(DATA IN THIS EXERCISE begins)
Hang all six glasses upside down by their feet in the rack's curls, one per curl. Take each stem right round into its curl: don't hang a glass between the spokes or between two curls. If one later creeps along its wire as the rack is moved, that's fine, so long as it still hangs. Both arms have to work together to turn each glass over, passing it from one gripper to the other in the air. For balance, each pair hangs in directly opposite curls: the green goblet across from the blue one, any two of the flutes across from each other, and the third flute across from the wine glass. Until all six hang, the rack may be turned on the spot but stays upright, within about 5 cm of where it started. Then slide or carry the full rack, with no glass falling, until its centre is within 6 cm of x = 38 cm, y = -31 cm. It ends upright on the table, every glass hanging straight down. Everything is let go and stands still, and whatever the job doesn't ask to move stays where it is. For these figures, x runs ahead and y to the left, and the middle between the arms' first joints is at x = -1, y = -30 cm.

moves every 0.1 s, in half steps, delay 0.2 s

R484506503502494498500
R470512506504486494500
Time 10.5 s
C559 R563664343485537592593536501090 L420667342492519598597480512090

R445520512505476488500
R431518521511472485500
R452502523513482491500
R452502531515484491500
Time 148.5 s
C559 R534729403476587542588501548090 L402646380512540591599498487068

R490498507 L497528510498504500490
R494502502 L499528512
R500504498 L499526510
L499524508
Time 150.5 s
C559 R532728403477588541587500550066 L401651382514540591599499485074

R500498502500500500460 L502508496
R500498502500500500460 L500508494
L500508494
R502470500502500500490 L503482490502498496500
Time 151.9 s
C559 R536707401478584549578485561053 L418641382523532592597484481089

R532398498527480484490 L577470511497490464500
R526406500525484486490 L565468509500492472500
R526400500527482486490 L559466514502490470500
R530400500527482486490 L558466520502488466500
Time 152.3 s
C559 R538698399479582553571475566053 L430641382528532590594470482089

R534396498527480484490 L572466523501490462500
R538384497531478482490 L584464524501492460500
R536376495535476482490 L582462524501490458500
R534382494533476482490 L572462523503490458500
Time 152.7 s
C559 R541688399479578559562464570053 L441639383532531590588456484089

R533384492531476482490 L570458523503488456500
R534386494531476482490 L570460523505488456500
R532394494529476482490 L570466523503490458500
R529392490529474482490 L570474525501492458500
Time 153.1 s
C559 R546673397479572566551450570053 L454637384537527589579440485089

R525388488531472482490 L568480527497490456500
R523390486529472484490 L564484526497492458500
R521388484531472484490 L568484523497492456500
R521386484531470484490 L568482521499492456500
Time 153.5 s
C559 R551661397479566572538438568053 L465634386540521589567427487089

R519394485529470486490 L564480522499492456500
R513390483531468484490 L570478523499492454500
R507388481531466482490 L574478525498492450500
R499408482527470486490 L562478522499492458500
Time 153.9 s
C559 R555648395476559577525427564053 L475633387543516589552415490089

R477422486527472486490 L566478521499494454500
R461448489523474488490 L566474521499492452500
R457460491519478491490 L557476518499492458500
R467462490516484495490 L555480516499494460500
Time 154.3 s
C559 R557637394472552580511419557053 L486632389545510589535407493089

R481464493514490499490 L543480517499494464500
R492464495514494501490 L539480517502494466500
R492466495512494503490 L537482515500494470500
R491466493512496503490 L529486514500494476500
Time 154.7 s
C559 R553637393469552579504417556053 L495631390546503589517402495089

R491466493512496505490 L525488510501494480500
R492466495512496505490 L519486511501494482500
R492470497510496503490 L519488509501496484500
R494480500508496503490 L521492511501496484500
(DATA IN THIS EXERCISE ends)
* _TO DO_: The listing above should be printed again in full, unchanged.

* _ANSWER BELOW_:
Hang all six glasses upside down by their feet in the rack's curls, one per curl. Take each stem right round into its curl: don't hang a glass between the spokes or between two curls. If one later creeps along its wire as the rack is moved, that's fine, so long as it still hangs. Both arms have to work together to turn each glass over, passing it from one gripper to the other in the air. For balance, each pair hangs in directly opposite curls: the green goblet across from the blue one, any two of the flutes across from each other, and the third flute across from the wine glass. Until all six hang, the rack may be turned on the spot but stays upright, within about 5 cm of where it started. Then slide or carry the full rack, with no glass falling, until its centre is within 6 cm of x = 38 cm, y = -31 cm. It ends upright on the table, every glass hanging straight down. Everything is let go and stands still, and whatever the job doesn't ask to move stays where it is. For these figures, x runs ahead and y to the left, and the middle between the arms' first joints is at x = -1, y = -30 cm.

moves every 0.1 s, in half steps, delay 0.2 s

R484506503502494498500
R470512506504486494500
Time 10.5 s
C559 R563664343485537592593536501090 L420667342492519598597480512090

R445520512505476488500
R431518521511472485500
R452502523513482491500
R452502531515484491500
Time 148.5 s
C559 R534729403476587542588501548090 L402646380512540591599498487068

R490498507 L497528510498504500490
R494502502 L499528512
R500504498 L499526510
L499524508
Time 150.5 s
C559 R532728403477588541587500550066 L401651382514540591599499485074

R500498502500500500460 L502508496
R500498502500500500460 L500508494
L500508494
R502470500502500500490 L503482490502498496500
Time 151.9 s
C559 R536707401478584549578485561053 L418641382523532592597484481089

R532398498527480484490 L577470511497490464500
R526406500525484486490 L565468509500492472500
R526400500527482486490 L559466514502490470500
R530400500527482486490 L558466520502488466500
Time 152.3 s
C559 R538698399479582553571475566053 L430641382528532590594470482089

R534396498527480484490 L572466523501490462500
R538384497531478482490 L584464524501492460500
R536376495535476482490 L582462524501490458500
R534382494533476482490 L572462523503490458500
Time 152.7 s
C559 R541688399479578559562464570053 L441639383532531590588456484089

R533384492531476482490 L570458523503488456500
R534386494531476482490 L570460523505488456500
R532394494529476482490 L570466523503490458500
R529392490529474482490 L570474525501492458500
Time 153.1 s
C559 R546673397479572566551450570053 L454637384537527589579440485089

R525388488531472482490 L568480527497490456500
R523390486529472484490 L564484526497492458500
R521388484531472484490 L568484523497492456500
R521386484531470484490 L568482521499492456500
Time 153.5 s
C559 R551661397479566572538438568053 L465634386540521589567427487089

R519394485529470486490 L564480522499492456500
R513390483531468484490 L570478523499492454500
R507388481531466482490 L574478525498492450500
R499408482527470486490 L562478522499492458500
Time 153.9 s
C559 R555648395476559577525427564053 L475633387543516589552415490089

R477422486527472486490 L566478521499494454500
R461448489523474488490 L566474521499492452500
R457460491519478491490 L557476518499492458500
R467462490516484495490 L555480516499494460500
Time 154.3 s
C559 R557637394472552580511419557053 L486632389545510589535407493089

R481464493514490499490 L543480517499494464500
R492464495514494501490 L539480517502494466500
R492466495512494503490 L537482515500494470500
R491466493512496503490 L529486514500494476500
Time 154.7 s
C559 R553637393469552579504417556053 L495631390546503589517402495089

R491466493512496505490 L525488510501494480500
R492466495512496505490 L519486511501494482500
R492470497510496503490 L519488509501496484500
R494480500508496503490 L521492511501496484500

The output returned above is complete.